The End of Cheap Food
A recent Economist article (The End of Cheap Food) predicts that:
dearer food is likely to persist for years. That is because “agflation” is underpinned by long-running changes in diet that accompany the growing wealth of emerging economies—the Chinese consumer who ate 20kg (44lb) of meat in 1985 will scoff over 50kg of the stuff this year. That in turn pushes up demand for grain: it takes 8kg of grain to produce one of beef.
Additionally, as we continue to develop biofuels, the conversion of grains into fuel for our vehicles will contribute to additional pressure on agricultural.
But the rise in prices is also the self-inflicted result of America’s reckless ethanol subsidies.
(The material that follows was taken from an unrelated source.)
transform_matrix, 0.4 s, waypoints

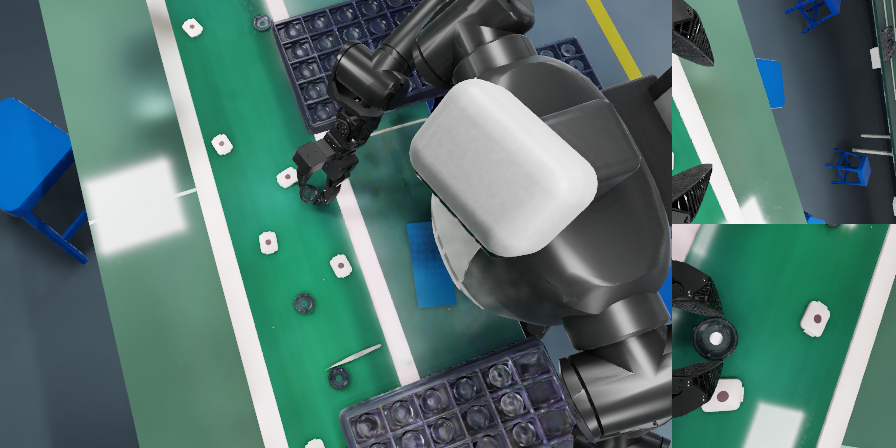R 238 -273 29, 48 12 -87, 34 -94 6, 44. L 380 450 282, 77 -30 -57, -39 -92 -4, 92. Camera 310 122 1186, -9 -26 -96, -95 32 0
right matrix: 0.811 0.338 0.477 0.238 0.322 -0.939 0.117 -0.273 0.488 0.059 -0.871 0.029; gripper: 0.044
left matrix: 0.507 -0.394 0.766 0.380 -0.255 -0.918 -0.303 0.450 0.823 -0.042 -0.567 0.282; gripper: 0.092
This year biofuels will take a third of America’s (record) maize harvest. That affects food markets directly: fill up an SUV’s fuel tank with ethanol and you have used enough maize to feed a person for a year. And it affects them indirectly, as farmers switch to maize from other crops. The 30m tonnes of extra maize going to ethanol this year amounts to half the fall in the world’s overall grain stocks.
This is a bit hard to take having just seen King Corn a few weeks ago. We already rely on corn as a substantial player in our food supply (it feeds the cows we eat as hamburgers, it sweetens the soda we drink, it fills our bowls in the morning). I’m not especially pleased to hear that we now need to grow more of it.
It’s all well and good to pursue a policy of intensification, and who am I to argue about nature’s intended yield per acre. However, simple mathematics should make it obvious that we cannot continue along this path forever. At some point we will hit up against the laws of nature: this much energy from this much grain is required to produce this much meat with this much energy.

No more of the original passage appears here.